Les accusations israéliennes – nécessaires pour comprendre le fond de l’affaire – sont reléguées en toute fin de dépêche (au 14e paragraphe !) et exposées de manière beaucoup plus elliptique :

« Selon le journal israélien Haaretz, les forces de sécurité israéliennes ont fermé le portail pour “réparer les caméras de sécurité cassées” et Omar Hajajla a été accusé de l’avoir utilisé pour faire “entrer des Palestiniens illégalement”. »

Entrer où, pour aller où… ? L’information essentielle qui se trouve en toute fin de phrase est préalablement noyée dans des détails sur la réparation des caméras qui ne peuvent qu’égarer le lecteur. Selon la bonne vieille technique du « noyer le poisson ».

On notera au passage que la version française se borne a citer des informations « du Haaretz »sans préciser qu’il s’agit d’un communiqué officiel de la police.

Bien entendu, la version anglaise ne s’est autorisée aucune des considérations fantaisistes sur le caractère « illégal » de la présence militaire israélienne en Cisjordanie que l’on retrouve dans la version française…

Conclusion / Décryptage

Voilà donc quelques une des « imprécisions » concédées du bout des lèvres par la direction de l’AFP après qu’InfoEquitable l’a alertée sur le caractère pour le moins déséquilibré de la dépêche.

Ces inexactitudes manifestes ne sont pas que des erreurs factuelles.

C’est par ce type de pratique que s’instille au jour le jour la désinformation anti-israélienne, chez les journalistes puis dans l’opinion publique.

Lorsqu’on assène sans plus de démonstration que la présence militaire israélienne en Cisjordanie est « illégale selon l’ONU », on accrédite l’idée qu’Israël est un « Etat voyou » qui ne respecte pas la légalité internationale, donc sans légitimité.

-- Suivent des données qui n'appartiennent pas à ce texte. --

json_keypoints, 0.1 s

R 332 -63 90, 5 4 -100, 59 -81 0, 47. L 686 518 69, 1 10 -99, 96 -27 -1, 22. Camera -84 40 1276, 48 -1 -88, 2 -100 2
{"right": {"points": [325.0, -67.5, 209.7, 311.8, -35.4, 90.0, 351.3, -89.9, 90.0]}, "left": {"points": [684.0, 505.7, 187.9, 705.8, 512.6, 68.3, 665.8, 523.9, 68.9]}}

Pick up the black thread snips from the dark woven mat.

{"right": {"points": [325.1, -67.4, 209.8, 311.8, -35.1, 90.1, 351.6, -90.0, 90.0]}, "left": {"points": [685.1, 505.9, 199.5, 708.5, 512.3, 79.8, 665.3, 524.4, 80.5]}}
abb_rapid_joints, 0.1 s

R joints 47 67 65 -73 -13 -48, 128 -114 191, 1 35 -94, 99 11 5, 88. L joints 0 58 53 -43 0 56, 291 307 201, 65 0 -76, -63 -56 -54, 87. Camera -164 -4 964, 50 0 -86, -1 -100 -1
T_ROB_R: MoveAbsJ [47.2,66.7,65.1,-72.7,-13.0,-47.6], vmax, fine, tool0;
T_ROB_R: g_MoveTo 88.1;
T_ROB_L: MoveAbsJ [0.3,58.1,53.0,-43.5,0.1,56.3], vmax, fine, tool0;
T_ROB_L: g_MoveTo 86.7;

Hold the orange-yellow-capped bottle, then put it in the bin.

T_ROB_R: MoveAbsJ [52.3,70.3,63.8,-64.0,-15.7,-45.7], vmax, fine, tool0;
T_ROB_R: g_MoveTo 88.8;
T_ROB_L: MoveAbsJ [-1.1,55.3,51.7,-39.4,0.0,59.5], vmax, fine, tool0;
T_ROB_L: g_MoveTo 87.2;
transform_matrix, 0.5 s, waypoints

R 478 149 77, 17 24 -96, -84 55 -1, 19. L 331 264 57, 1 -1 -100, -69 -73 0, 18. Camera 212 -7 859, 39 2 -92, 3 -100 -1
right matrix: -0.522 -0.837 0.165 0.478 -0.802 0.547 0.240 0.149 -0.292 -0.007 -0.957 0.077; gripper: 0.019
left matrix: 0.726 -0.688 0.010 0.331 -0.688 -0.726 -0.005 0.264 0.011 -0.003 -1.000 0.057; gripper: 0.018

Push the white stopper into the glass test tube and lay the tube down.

Lorsqu’on construit un récit déséquilibré visant à faire croire que les Israéliens n’ont d’autres objectif que de multiplier les tracasseries et les humiliations envers des populations pacifiques, on ne fait que s’aligner sur les thèses de la propagande palestinienne qui est souvent très éloignée de la réalité.

Voilà pourquoi InfoEquitable continuera d’effectuer son travail de veille médiatique afin de favorise une information objective et équilibrée sur le dossier israélo-palestinien.

Nous nous félicitons des corrections obtenues auprès de l’AFP à la suite de notre travail de veille médiatique.